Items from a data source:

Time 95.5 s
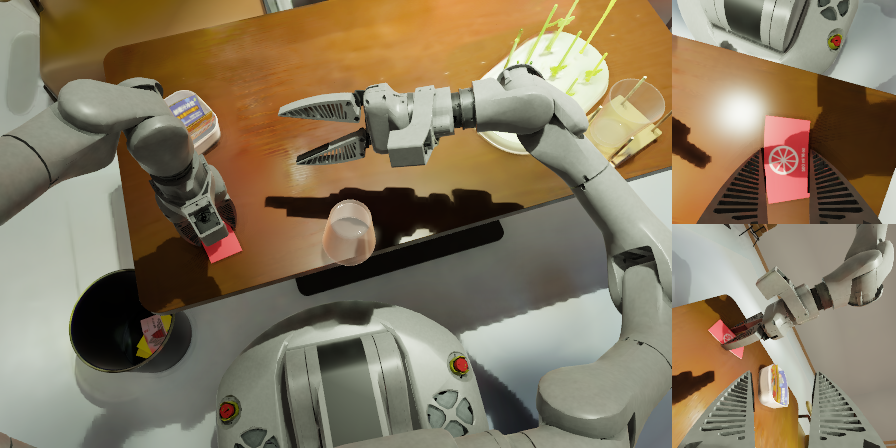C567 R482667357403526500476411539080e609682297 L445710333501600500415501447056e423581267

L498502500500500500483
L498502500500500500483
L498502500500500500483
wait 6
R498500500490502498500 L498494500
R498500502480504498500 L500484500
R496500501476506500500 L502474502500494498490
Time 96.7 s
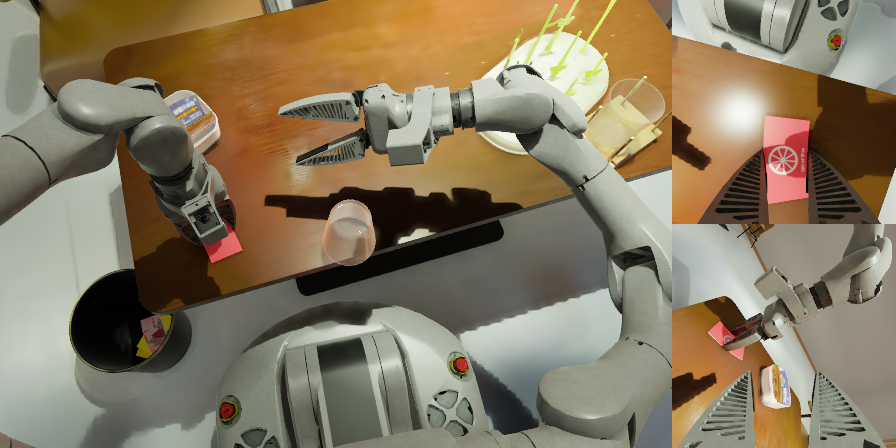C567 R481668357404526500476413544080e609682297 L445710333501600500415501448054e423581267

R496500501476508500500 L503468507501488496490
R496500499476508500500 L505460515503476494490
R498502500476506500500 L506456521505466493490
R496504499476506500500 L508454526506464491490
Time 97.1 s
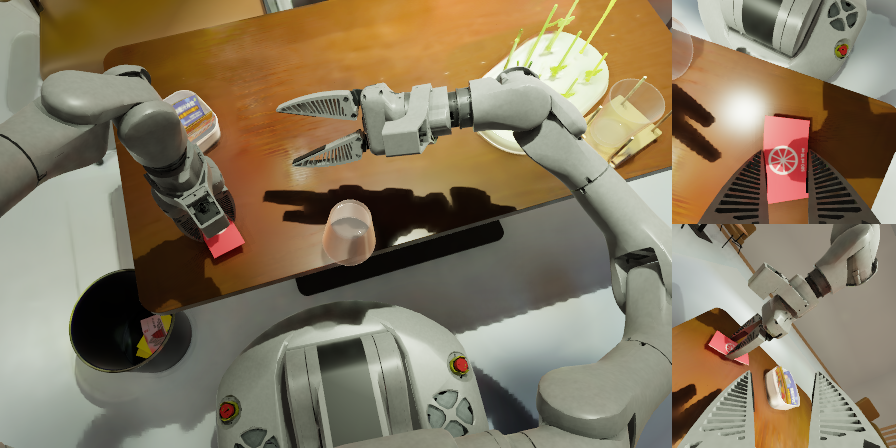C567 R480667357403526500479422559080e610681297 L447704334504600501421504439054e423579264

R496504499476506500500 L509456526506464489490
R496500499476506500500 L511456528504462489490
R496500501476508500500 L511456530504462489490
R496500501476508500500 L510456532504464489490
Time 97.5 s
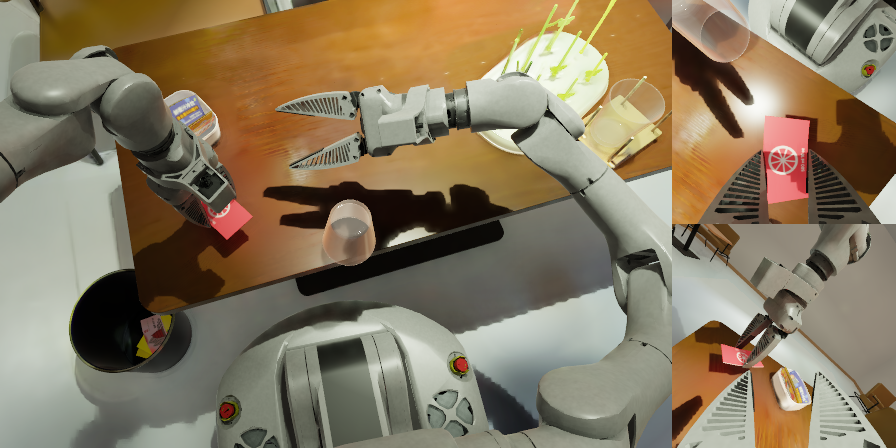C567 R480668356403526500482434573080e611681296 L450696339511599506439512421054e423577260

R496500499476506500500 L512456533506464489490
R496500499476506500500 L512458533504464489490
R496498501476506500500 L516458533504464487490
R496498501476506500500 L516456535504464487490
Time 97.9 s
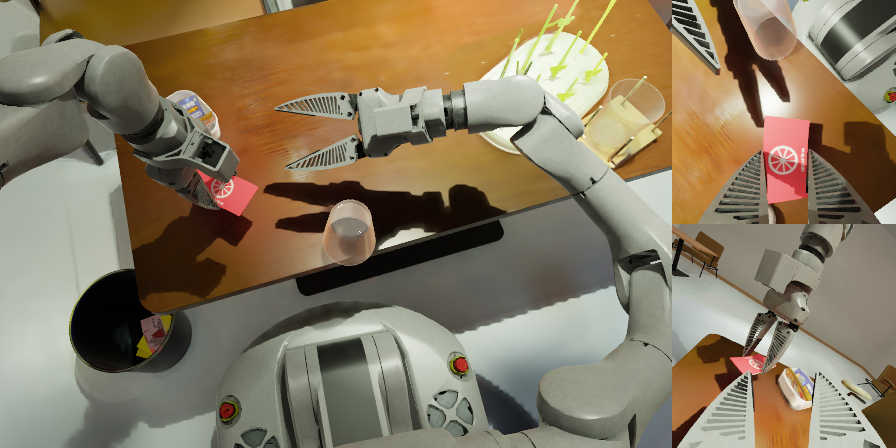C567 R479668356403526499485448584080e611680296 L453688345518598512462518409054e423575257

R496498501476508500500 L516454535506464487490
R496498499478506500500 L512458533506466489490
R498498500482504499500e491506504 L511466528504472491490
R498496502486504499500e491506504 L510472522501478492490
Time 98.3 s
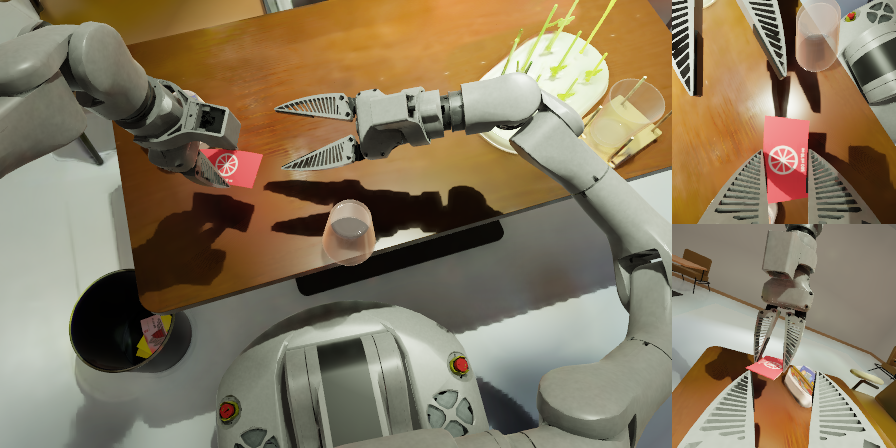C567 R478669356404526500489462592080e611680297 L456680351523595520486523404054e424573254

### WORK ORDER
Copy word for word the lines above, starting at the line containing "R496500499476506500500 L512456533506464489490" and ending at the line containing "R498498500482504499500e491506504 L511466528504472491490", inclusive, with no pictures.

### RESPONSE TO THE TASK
R496500499476506500500 L512456533506464489490
R496500499476506500500 L512458533504464489490
R496498501476506500500 L516458533504464487490
R496498501476506500500 L516456535504464487490
Time 97.9 s
C567 R479668356403526499485448584080e611680296 L453688345518598512462518409054e423575257

R496498501476508500500 L516454535506464487490
R496498499478506500500 L512458533506466489490
R498498500482504499500e491506504 L511466528504472491490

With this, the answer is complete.